Witte v. United States

PETITIONER: Witte
RESPONDENT: United States
LOCATION: South Boston Allied War Veterans Council

DOCKET NO.: 94-6187
DECIDED BY: Rehnquist Court (1986-2005)
LOWER COURT: United States Court of Appeals for the Fifth Circuit

CITATION: 515 US 389 (1995)
ARGUED: Apr 17, 1995
DECIDED: Jun 14, 1995

ADVOCATES:
Edward C. DuMont - on behalf of the Respondent
H. Michael Sokolow - on behalf of the Petitioner

Facts of the case

Question

Media for Witte v. United States

Audio Transcription for Oral Argument - April 17, 1995 in Witte v. United States

Audio Transcription for Opinion Announcement - June 14, 1995 in Witte v. United States

William H. Rehnquist:

The second case is number 94-6187, Witte against the United States.

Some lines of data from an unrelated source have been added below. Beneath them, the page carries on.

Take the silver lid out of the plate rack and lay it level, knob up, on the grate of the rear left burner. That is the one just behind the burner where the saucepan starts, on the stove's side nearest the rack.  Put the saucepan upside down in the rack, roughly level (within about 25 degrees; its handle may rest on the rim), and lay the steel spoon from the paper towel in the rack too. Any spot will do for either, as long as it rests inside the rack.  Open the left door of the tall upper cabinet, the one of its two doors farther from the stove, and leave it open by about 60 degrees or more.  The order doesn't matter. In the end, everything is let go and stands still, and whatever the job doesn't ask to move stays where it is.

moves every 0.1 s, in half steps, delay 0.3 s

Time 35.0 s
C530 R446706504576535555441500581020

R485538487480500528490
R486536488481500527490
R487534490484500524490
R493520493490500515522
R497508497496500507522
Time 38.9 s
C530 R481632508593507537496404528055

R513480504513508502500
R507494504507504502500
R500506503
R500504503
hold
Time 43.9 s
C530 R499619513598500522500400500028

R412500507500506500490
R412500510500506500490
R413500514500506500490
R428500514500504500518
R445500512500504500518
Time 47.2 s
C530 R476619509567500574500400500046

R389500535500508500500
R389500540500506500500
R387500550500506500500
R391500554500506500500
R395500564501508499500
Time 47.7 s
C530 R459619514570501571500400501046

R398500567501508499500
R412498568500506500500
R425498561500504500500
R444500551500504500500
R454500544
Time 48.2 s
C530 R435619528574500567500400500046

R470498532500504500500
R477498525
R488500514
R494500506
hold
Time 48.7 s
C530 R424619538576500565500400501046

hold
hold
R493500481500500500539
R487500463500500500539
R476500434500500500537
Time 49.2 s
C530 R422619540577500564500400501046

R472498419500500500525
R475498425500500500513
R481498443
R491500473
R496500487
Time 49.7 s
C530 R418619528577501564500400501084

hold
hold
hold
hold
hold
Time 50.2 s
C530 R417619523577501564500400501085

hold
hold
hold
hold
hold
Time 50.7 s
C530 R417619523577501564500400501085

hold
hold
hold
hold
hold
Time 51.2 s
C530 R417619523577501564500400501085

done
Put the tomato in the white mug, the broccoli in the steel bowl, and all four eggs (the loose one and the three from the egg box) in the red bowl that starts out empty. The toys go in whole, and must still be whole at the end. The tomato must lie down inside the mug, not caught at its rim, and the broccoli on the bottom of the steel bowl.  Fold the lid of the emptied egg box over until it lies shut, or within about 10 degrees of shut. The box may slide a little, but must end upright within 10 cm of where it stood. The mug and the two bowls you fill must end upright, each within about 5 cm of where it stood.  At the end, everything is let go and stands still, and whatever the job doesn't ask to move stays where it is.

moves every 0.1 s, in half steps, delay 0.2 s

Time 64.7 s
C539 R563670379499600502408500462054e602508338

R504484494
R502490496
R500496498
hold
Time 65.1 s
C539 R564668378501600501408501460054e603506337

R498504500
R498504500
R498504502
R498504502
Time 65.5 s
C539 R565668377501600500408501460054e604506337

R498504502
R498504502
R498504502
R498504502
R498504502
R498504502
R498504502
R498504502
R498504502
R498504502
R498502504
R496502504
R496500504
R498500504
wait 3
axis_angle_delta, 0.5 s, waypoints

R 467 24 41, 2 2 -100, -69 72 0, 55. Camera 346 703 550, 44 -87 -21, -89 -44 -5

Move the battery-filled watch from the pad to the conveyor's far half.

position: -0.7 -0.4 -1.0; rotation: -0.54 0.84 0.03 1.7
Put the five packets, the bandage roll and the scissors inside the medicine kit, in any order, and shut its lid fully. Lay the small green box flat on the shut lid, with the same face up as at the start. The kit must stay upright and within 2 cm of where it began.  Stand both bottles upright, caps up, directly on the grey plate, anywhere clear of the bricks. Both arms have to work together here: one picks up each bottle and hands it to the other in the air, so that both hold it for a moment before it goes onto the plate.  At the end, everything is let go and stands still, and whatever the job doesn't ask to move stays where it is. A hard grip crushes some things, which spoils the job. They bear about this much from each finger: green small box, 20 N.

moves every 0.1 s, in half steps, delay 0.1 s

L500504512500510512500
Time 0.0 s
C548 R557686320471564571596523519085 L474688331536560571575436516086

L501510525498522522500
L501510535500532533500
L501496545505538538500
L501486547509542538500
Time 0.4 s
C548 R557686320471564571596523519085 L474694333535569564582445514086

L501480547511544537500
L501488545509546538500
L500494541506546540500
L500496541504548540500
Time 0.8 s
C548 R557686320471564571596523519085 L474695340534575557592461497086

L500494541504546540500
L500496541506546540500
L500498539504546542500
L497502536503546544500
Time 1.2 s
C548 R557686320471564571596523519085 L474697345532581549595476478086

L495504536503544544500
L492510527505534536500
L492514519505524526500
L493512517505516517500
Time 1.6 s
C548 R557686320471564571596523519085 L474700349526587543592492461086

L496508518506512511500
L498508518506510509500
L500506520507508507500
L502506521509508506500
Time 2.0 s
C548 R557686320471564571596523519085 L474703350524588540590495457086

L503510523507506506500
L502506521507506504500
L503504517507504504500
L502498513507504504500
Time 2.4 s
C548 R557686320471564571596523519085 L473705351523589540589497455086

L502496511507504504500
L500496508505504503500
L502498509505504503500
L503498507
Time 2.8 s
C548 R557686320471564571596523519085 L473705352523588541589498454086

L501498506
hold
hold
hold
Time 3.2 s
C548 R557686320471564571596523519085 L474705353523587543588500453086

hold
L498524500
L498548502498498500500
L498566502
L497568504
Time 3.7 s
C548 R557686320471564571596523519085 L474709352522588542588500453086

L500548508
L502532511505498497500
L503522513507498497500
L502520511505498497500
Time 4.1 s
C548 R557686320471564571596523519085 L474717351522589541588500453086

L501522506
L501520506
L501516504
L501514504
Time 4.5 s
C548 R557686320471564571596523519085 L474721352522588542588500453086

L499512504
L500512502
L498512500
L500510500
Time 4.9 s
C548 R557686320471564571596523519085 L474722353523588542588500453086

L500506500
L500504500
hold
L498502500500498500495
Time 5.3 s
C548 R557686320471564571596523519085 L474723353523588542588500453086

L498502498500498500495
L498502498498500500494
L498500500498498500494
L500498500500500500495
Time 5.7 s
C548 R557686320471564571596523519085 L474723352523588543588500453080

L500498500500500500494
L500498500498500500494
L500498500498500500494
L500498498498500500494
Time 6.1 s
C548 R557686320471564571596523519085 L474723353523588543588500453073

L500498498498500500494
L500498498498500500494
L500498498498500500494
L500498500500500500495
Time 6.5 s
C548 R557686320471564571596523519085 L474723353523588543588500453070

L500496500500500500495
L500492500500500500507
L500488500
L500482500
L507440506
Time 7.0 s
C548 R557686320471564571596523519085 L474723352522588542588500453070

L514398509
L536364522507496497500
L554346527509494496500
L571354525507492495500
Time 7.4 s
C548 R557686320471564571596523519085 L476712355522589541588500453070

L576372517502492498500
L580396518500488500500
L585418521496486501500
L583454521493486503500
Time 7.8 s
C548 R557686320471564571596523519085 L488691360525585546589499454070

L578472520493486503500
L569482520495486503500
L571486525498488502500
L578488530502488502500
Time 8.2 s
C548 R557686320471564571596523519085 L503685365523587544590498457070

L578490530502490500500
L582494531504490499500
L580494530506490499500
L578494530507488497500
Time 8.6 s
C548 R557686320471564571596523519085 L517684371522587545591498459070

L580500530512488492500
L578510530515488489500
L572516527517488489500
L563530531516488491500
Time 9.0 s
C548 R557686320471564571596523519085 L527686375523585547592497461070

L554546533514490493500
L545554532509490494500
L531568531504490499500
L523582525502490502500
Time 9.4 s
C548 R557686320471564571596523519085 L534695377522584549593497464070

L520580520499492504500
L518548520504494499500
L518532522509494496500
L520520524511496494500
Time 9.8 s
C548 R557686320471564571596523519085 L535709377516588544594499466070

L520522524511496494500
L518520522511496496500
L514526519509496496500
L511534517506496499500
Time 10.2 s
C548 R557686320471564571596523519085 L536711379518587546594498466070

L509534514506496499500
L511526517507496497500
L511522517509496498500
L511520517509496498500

In February, 1992, the petitioner here Steven Witte pleaded guilty to a federal marijuana charge.

At sentencing, the District Court took into account under the guidelines, the total quantity of drugs involved not only in Witte's offensive conviction, but also of the narcotics involved in certain other uncharged criminal conduct arising out of the same conspiracy including a plan to import a quantity of cocaine from Central America.

The Witte was later indicted for conspiring and attempting to import the same cocaine which was considered in the sentencing of the marijuana offenses.

The District Court dismissed the charges on grounds that punishment for the cocaine offenses would violate the Double Jeopardy's Clause.

The Court of Appeals for Fifth Circuit reversed.

We granted certiorari and we affirm the Court of Appeals for the Fifth Circuit.

Traditionally, a sentencing judge can consider a broad range of inquiry into the defendant's background, past criminal behavior and arriving at an appropriate punishment.

But the consideration of the uncharged conduct in deciding on a sentence within the statutorily authorized punishment range doesn't constitute punishment for that conduct for double jeopardy purposes.

That is, a defendant in that situation is only punished for the offenses of which he was convicted.

In a case decided in 1959 called Williams against Oklahoma, we specifically rejected the claim that the double jeopardy principles bar a later prosecution or punishment for criminal activity where that activity has been considered at sentencing for a separate crime.

Now the reason that this case and other cases applies of equal force here.

Justice Kennedy and I have joined all but Part III of Justice O'Connors opinion.

Justice Stevens has joined only Part III.

Justice Stevens has filed a dissenting opinion.